Kelly-Woessner recently spoke on “The Role of the Public Intellectual in the Era of Fake News, Misinformation and Partisan Bias,” in which she encouraged other Elizabethtown College professors to “go public” with their research findings. She urged them to disseminate knowledge, for the public good, outside of their academic disciplines.
“[My writing] is far more than an opinion,” she said of her editorials. “If professors write from an opinion basis, I think they are just pushing liberal objectives. We must be careful that our arguments are based in evidence.”
The writing also needs to be consumable and understood by the general public. As a scholar, she said, she has a duty to share knowledge with a broader audience, even though some of her readers take offense to what’s being shared. “You can’t please everyone all of the time, but you can certainly make everyone mad,” she said, chuckling. “When that happens, you know you’ve been objective and fair.”
“When I have an idea, I want to share what political science has to say about the topic,” said McClellan, professor of political science, whose interest in politics stems from coming of age in the late 1960s and early 1970s—civil rights, Vietnam, social movements. “I grew up conservative. … My parents talked about politics; there always was a newspaper to read.” This awareness, he said, carried over to college. He flirted with other majors, he said, but politics was always present.
McClellan said he’s been writing editorials for years, especially for the Harrisburg Patriot News, now PennLive. Interest and frequency picked up considerably in 2016 with the presidential election, he noted. “I was contacted by [opinion editor] John Micek who suggested several op-eds about the campaign.” Now, McClellan said, his submissions are more or less biweekly. They are mostly political, he said, but sometimes “wander off into popular culture.”
“I do some pretty deep research. It helps me see what my own views are. What I really think. …,” he said. “Sometimes I surprise myself, starting in one direction but ending up heading in another.”
McClellan said his writing serves two purposes: to inform the public debate and as an outlet to express his views.

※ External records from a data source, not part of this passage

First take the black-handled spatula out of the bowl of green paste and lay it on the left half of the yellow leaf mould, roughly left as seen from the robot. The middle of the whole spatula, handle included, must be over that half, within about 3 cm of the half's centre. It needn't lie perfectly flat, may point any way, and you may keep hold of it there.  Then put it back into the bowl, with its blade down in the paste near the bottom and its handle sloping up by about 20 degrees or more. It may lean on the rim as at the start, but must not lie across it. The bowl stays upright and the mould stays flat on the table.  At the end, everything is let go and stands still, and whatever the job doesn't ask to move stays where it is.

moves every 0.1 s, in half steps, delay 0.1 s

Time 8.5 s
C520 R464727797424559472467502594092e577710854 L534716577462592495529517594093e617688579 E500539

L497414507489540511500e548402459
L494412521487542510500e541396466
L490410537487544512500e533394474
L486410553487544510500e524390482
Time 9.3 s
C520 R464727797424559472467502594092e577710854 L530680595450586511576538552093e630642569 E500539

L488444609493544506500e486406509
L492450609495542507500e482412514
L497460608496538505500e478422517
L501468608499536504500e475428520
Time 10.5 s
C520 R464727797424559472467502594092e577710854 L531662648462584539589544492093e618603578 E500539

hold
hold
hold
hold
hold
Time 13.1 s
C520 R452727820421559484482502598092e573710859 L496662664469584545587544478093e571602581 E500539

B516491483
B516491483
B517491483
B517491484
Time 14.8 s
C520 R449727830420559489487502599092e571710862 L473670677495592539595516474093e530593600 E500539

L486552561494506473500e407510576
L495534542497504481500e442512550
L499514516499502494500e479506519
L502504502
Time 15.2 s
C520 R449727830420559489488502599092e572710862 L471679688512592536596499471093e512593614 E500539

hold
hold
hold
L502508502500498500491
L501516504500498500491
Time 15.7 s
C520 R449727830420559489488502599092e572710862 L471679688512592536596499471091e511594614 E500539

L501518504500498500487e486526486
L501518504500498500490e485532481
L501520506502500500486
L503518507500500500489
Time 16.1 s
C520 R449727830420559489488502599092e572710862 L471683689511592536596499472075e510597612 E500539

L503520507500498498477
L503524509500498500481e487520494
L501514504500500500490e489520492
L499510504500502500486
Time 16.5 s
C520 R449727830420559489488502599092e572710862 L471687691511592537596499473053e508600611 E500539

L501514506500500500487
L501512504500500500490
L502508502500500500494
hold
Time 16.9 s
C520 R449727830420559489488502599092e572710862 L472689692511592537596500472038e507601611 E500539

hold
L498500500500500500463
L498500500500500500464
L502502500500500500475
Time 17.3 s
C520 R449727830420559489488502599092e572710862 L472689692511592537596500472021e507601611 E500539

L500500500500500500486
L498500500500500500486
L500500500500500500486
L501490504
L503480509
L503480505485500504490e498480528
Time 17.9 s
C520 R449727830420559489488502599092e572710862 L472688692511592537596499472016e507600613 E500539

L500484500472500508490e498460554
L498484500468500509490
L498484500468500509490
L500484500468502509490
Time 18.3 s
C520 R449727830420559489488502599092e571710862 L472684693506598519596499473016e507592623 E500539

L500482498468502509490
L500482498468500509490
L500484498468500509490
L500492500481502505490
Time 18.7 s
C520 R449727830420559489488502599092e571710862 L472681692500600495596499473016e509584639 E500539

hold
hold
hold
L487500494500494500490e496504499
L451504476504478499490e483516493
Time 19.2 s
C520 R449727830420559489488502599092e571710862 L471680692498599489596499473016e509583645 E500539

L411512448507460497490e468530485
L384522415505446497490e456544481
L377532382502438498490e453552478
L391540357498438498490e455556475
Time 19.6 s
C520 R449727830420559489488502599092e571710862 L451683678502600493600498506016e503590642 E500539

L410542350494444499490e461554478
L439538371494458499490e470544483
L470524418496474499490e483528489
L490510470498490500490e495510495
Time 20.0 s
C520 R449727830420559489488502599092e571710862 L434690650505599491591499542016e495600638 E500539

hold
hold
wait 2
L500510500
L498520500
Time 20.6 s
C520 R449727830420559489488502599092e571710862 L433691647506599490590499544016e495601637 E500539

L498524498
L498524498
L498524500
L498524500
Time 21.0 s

At the beginning of each semester, McClellan said, he debriefs his students about his political views, explaining that, first and foremost, he’s a teacher who is interested in their education. “I tell them, it will be hard to hide, from you, my beliefs as a citizen, but it won’t influence how I work with you.” He has been the advisor of the College Democrats for the past 30 years.
Writing op-eds, McClellan said, helped his own scholarship, writing papers that came from research of op-eds. He wonders aloud if op-eds are their own scholarship or a service to the community.